Admins sometimes see production issues where pods remain unscheduled because of overly restrictive filters, especially when combining multiple nodeSelectors with taints.

Phase 2: Scoring (priorities)

In the scoring phase, the remaining nodes are ranked based on several priority functions:

• LeastRequestedPriority: Favors nodes with fewer requested resources
• BalancedResourceAllocation: Prefers nodes with balanced resource utilization
• NodeAffinityPriority: Gives weight to node affinity preferences
• ImageLocalityPriority: Favors nodes that already have the pod’s container images

The node with the highest final score is selected, with random selection breaking ties.

Scheduler framework

Starting in Kubernetes 1.15, kube-scheduler introduced a scheduling framework that provides a pluggable architecture for extending the scheduler. This framework divides the scheduling process into various phases: QueueSort, PreFilter, Filter, PostFilter, Scoring, Reserve, Permit, PreBind, Bind, and PostBind.

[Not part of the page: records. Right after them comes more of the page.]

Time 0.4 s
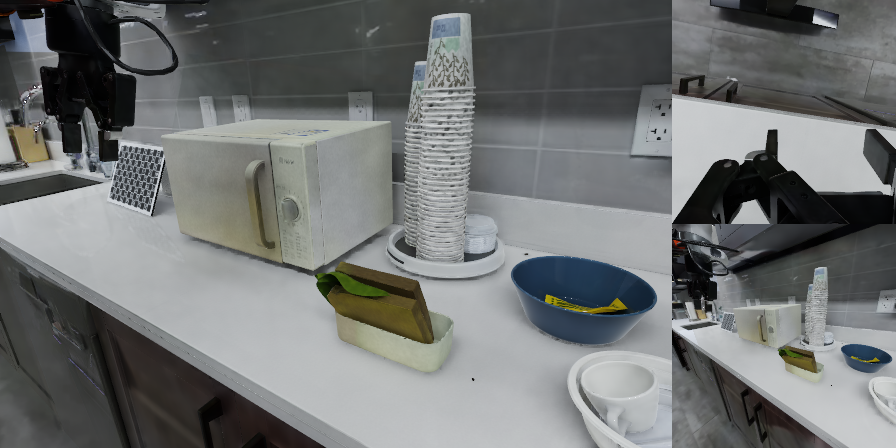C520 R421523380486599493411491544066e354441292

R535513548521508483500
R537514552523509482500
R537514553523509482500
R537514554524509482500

This extensible design allows for customization while maintaining a consistent core architecture. We’ll explore this further when discussing custom schedulers.

Basic scheduling mechanisms

Let’s examine the fundamental tools you can use to control pod placement.

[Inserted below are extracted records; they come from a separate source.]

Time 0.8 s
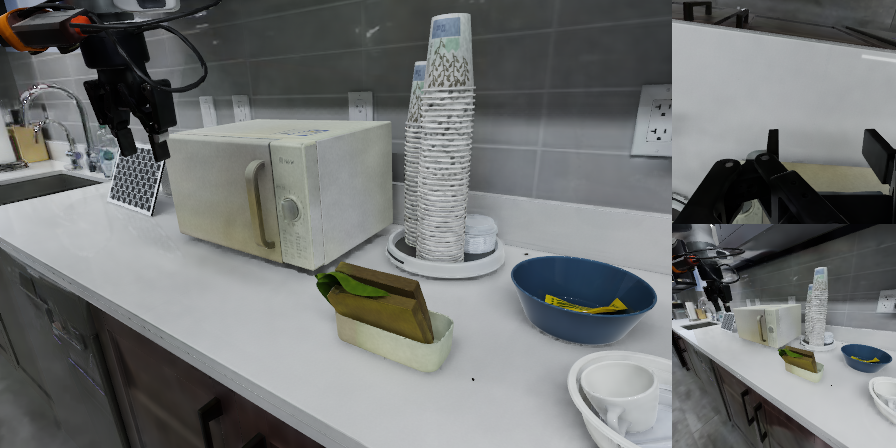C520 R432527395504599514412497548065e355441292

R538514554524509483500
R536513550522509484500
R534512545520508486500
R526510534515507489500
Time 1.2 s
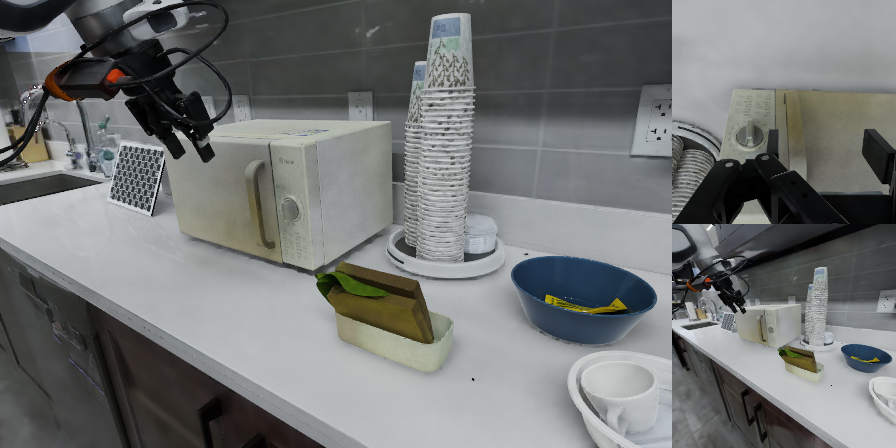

Resource requests and limits

Resource requests and limits form the foundation of scheduling decisions. Without proper configuration here, even advanced scheduling techniques will be ineffective.

Resource requests

Resource requests specify the minimum resources a container needs:

apiVersion: v1
kind: Pod
metadata:
  name: frontend
spec:
  containers:
  - name: app
    image: images.my-company.example/app:v4
    resources:
      requests:
        memory: "64Mi"
        cpu: "250m"

This tells the scheduler: “Don’t place this pod on a node unless it has at least 64 MiB of memory and 0.25 CPU cores available.”

Resource limits

Limits enforce upper bounds on consumption:

resources:
  requests:
    memory: "64Mi"
    cpu: "250m"
  limits:
    memory: "128Mi"
    cpu: "500m"

Understanding the difference between requests and limits is important:

• Containers will get at least their requested resources.
• CPU is compressible—containers exceeding CPU limits are throttled.
• Memory is non-compressible—containers exceeding memory limits are terminated (OOMKilled).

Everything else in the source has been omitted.